- Incumbent Colonel Niclas Magnusson since 1 March 2025
- Ministry of Defence
- Type: Chief of the Air Staff
- Abbreviation: CFS
- Reports to: Chief of Air Force
- Seat: Banérgatan 62-64, Stockholm (1943–1981) Lidingövägen 24, Stockholm (1981–1994) Ärna Air Base (2019–)
- Term length: No fixed term
- Formation: 1936, 2019
- First holder: Lieutenant Colonel Bengt Nordenskiöld (1936) Colonel Anders Persson (2019)
- Final holder: Major General Bernt Östh
- Abolished: 1994
- Unofficial names: Flygstabschef
- Deputy: Vice Chief of the Air Staff (1943–1966)

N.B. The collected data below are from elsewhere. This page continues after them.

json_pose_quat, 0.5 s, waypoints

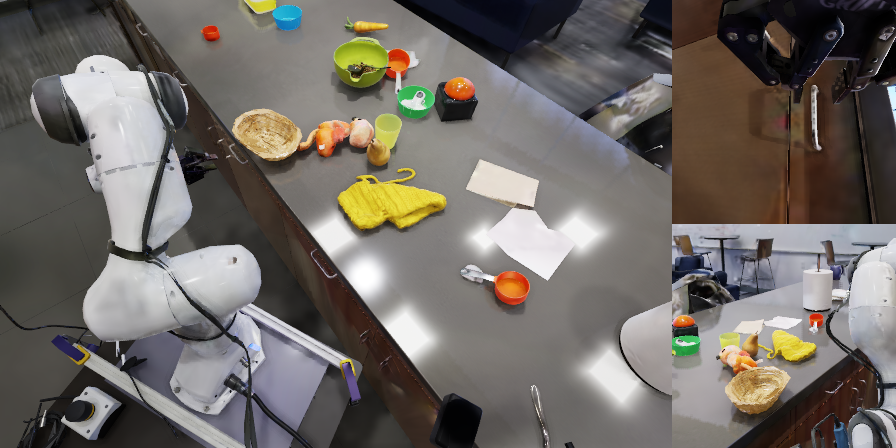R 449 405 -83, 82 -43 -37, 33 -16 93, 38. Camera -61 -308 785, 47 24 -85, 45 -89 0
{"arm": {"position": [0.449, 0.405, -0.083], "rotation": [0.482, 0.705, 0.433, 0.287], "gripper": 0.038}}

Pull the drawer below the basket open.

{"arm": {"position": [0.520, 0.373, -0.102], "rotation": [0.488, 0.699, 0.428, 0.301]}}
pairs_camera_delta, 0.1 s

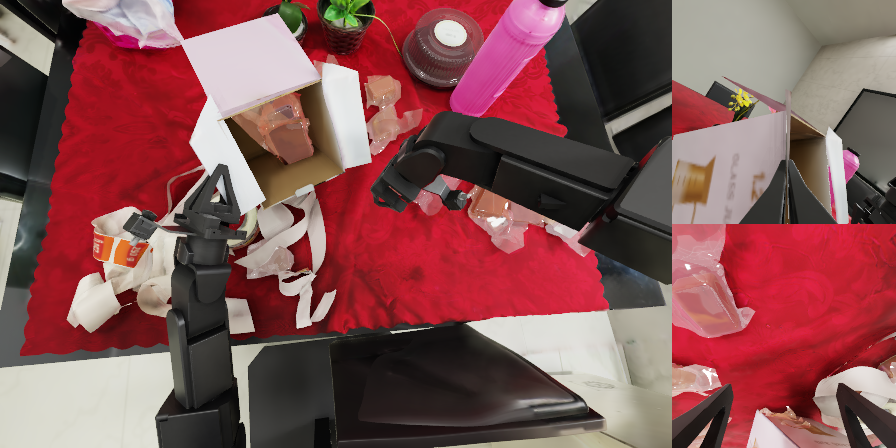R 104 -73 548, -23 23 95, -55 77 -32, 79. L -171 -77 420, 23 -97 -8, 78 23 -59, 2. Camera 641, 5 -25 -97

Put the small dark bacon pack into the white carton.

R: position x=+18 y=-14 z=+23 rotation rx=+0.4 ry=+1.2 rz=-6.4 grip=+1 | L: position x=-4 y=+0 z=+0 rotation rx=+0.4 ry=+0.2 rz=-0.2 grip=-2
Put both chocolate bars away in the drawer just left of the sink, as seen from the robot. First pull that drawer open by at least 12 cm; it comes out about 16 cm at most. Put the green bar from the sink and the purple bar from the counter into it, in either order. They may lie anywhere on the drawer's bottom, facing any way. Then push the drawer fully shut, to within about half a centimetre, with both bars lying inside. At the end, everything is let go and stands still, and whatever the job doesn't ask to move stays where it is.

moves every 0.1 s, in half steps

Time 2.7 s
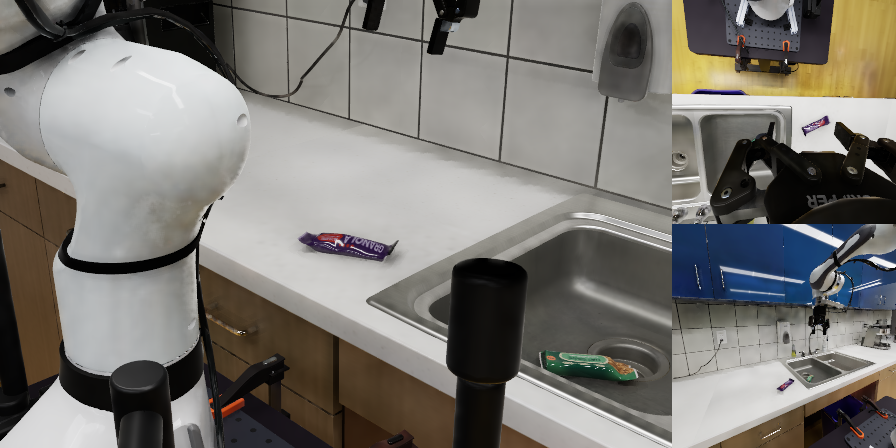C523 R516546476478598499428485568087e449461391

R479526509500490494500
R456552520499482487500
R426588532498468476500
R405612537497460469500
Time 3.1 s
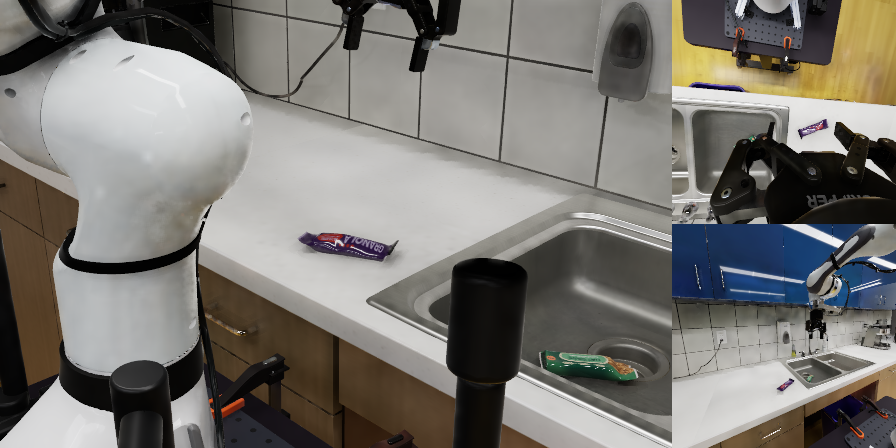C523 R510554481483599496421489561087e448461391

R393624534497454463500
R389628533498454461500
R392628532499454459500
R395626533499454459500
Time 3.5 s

= Chief of the Air Staff (Sweden) =

The Chief of the Air Staff (Chefen för flygstaben, CFS, or Flygstabschef) is the professional head of the Swedish Air Staff. The post was created in 1936 with lieutenant colonel Bengt Nordenskiöld as the first incumbent. The post disappeared in 1994 and was reintroduced in 2019 when the new Air Staff was established.

==History==
The Chief of the Air Staff was from 1936 to 1994 the second most senior member of the Swedish Air Force after the Chief of the Air Force and headed the Air Staff. The position was initially held by a colonel (1937–1943) and later by a major general (1943–1994). When the Air Staff was disbanded in 1994, the office was eliminated. In 2019, the Air Staff was re-established and a Chief of the Air Staff was appointed again, this time held by a colonel.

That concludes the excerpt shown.